For HP-UX WDB debugger queries, feel free to send your queries to <wdb-help@cup.hp.com> (and more broadly, you may want to post question on HP-UX S/W development tools portal to <hpux-developmen-public> as well)

noy_aristotle
Offline
Joined: 2005-01-30
Points: 0

Hello. Thank you for your reply. As instructed, I was able to get the
instruction by adding the start address of '_NZ10TFM07PrintTraceEPi'
to 0x5065eff9. Also, I was furnished a copy of the core dump file. The
GDB Manual was of great help in comming up with the following result.
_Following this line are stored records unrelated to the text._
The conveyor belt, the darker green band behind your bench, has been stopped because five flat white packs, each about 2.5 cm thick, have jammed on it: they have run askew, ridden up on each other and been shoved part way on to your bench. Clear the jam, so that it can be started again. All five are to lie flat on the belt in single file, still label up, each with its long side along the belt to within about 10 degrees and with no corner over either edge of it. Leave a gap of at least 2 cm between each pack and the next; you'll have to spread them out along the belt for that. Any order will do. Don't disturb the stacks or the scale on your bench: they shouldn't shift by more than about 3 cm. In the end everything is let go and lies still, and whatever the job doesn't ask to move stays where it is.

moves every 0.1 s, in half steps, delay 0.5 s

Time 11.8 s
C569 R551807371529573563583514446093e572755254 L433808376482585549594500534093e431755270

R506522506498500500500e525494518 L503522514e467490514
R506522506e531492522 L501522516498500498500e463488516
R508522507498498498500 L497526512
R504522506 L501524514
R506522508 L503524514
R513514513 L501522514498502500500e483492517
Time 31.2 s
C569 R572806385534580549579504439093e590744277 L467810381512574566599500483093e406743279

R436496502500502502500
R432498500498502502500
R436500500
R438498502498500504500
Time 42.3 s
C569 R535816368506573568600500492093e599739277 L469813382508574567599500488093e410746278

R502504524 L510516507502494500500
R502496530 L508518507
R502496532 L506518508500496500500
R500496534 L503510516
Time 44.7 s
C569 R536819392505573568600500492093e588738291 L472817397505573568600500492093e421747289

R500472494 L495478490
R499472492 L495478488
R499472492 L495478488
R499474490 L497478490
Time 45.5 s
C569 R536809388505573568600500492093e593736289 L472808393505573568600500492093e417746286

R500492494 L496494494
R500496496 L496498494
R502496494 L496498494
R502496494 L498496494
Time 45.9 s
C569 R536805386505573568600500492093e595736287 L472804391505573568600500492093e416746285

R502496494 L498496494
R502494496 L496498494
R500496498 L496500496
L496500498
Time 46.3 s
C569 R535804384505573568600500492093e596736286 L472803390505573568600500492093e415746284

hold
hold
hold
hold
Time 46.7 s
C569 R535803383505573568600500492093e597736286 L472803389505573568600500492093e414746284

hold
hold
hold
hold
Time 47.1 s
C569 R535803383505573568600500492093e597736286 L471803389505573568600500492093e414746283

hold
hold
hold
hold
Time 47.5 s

By using "backtrace" command, I was able to identify the source of the
SIGBUS(BUS_ADRALN) signal which is at frame 8.

(gdb) bt
#0 0xc0000000001e5350:0 in _lwp_kill+0x30 ()
from /usr/lib/hpux64/libpthread.so.1
#1 0xc00000000014c7b0:0 in pthread_kill+0x9d0 ()
from /usr/lib/hpux64/libpthread.so.1
#2 0xc0000000002e4080:0 in raise+0xe0 () from /usr/lib/hpux64/libc.so.1
#3 0xc0000000003f47f0:0 in abort+0x170 () from /usr/lib/hpux64/libc.so.1
#4 0xc00000000e65e0d0:0 in os::abort ()
at /CLO/Components/JAVA_HOTSPOT/Src/src/os/hp-ux/vm/os_hp-ux.cpp:2033
#5 0xc00000000eb473e0:0 in VMError::report_and_die ()
at /CLO/Components/JAVA_HOTSPOT/Src/src/share/vm/utilities/vmError.cpp:1008
#6 0xc00000000e66fc90:0 in os::Hpux::JVM_handle_hpux_signal ()
at /CLO/Components/JAVA_HOTSPOT/Src/src/os_cpu/hp-ux_ia64/vm/os_hp-ux_ia64.cpp:1051
#7 <signal handler called>
#8 0xc00000000c0c5670:1 in TFMTrace::PrintTrace () at tfmtrace.cpp:1065
#9 0xc00000000c0c4f70:0 in FMLogger::WriteLog () at fmlogger.cpp:90
...

-------------------------------------------------------------------------------
By viewing frame 8, it seems that the abort happened in the IF-Statement
in tfmtrace.cpp line# 1065. But what I don't understand is that why would
a BUS_ADRALN signal will be generated in the IF-Statement? Both dwTrcLen
and dwMaxTrcLen are local variables.

(gdb) frame 8
#8 0xc00000000c0c5670:1 in TFMTrace::PrintTrace () at tfmtrace.cpp:1065
1065 if( dwTrcLen <= dwMaxTrcLen ) {
Current language: auto; currently c++

-------------------------------------------------------------------------------
I tried to disassemble frame 8 to know what instructions are being performed.
Unfortunately, I was not able to understand the assembly codes and have no
idea on the cause of the abort. =(

(gdb) disas $pc-16*4 $pc+16*4
...
0xc00000000c0c5660:0 <TFMTrace::PrintTrace(...)+0xd0> : ld4.a r27=[r48] MII,
;;; 1065 if( dwTrcLen <= dwMaxTrcLen ) {
0xc00000000c0c5660:1 <TFMTrace::PrintTrace(...)+0xd1> : adds r28=28,r42
0xc00000000c0c5660:2 <TFMTrace::PrintTrace(...)+0xd2> : cmp.ne.unc p6=r0,r46;;
0xc00000000c0c5670:0 <TFMTrace::PrintTrace(...)+0xe0> : ld4.sa r26=[r28] MMI,
0xc00000000c0c5670:1 <TFMTrace::PrintTrace(...)+0xe1> : (p6) ld4 r31=[r28]
0xc00000000c0c5670:2 <TFMTrace::PrintTrace(...)+0xe2> : adds r46=24,r42;;
0xc00000000c0c5680:0 <TFMTrace::PrintTrace(...)+0xf0> : (p6) st4 [r35]=r31 MI,I
0xc00000000c0c5680:1 <TFMTrace::PrintTrace(...)+0xf1> : adds r59=36,r42;;
0xc00000000c0c5680:2 <TFMTrace::PrintTrace(...)+0xf2> : nop.i 0x0
0xc00000000c0c5690:0 <TFMTrace::PrintTrace(...)+0x100>: ld4.c.clr r27=[r48] MIB,
;;; 1067 dwLen = dwTrcLen ;
0xc00000000c0c5690:1 <TFMTrace::PrintTrace(...)+0x101>: cmp4.eq.unc p6,p8=99,r27
0xc00000000c0c5690:2 <TFMTrace::PrintTrace(...)+0x102>: nop.b 0x0;;
0xc00000000c0c56a0:0 <TFMTrace::PrintTrace(...)+0x110>: (p8) ld4.c.clr r26=[r28] MMI
;;; 1068 }
0xc00000000c0c56a0:1 <TFMTrace::PrintTrace(...)+0x111>: (p6) st4 [r48]=r47
0xc00000000c0c56a0:2 <TFMTrace::PrintTrace(...)+0x112>: cmp4.geu.unc p7=r26,r27
End of assembler dump.
(gdb)

Here are my follow-up questions:
1) Is there any other thing (e.g. other gdb command) I could check so as to
determine the cause of BUS_ADRALN?

2) Is it possible that a BUS_ADRALN happened during the execution of the
IF-Statement above?

3) Do you have any idea what does the disassemble instruction set mean?

Thanks and looking forward for any inputs.